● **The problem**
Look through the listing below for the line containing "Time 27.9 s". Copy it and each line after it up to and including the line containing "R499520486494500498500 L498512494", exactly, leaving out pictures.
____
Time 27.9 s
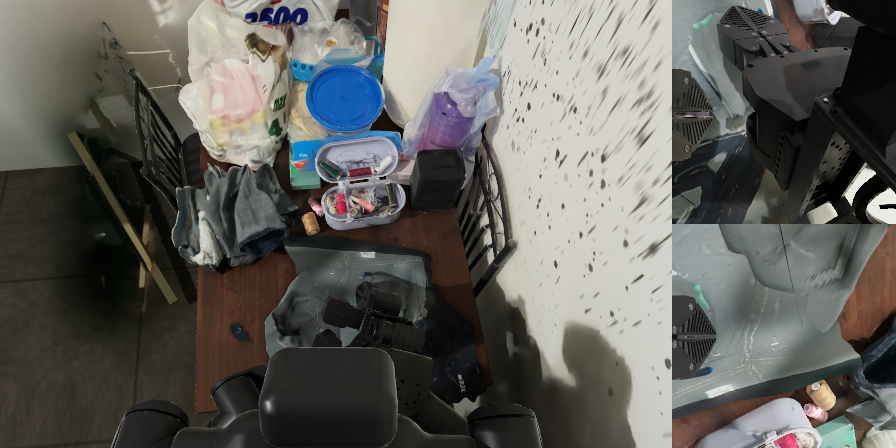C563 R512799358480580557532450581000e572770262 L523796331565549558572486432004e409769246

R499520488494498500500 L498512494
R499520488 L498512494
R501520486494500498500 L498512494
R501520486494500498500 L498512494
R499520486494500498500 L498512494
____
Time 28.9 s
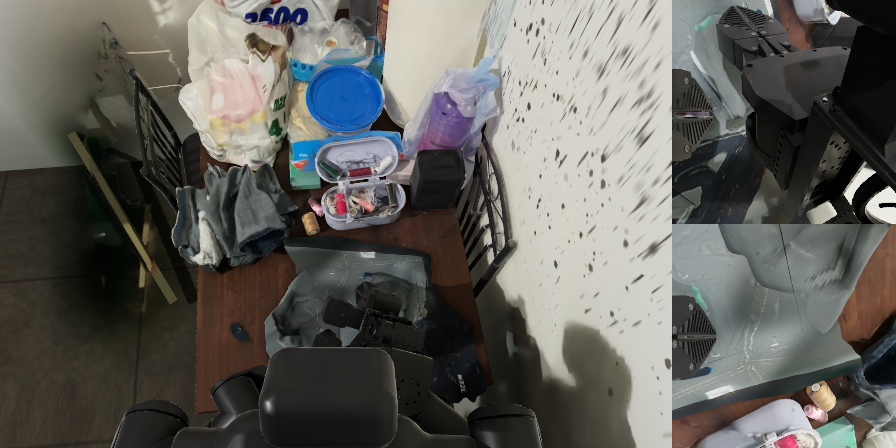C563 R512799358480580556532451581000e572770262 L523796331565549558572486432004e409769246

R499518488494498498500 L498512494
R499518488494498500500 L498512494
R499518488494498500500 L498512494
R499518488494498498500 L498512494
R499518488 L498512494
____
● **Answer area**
Time 27.9 s
C563 R512799358480580557532450581000e572770262 L523796331565549558572486432004e409769246

R499520488494498500500 L498512494
R499520488 L498512494
R501520486494500498500 L498512494
R501520486494500498500 L498512494
R499520486494500498500 L498512494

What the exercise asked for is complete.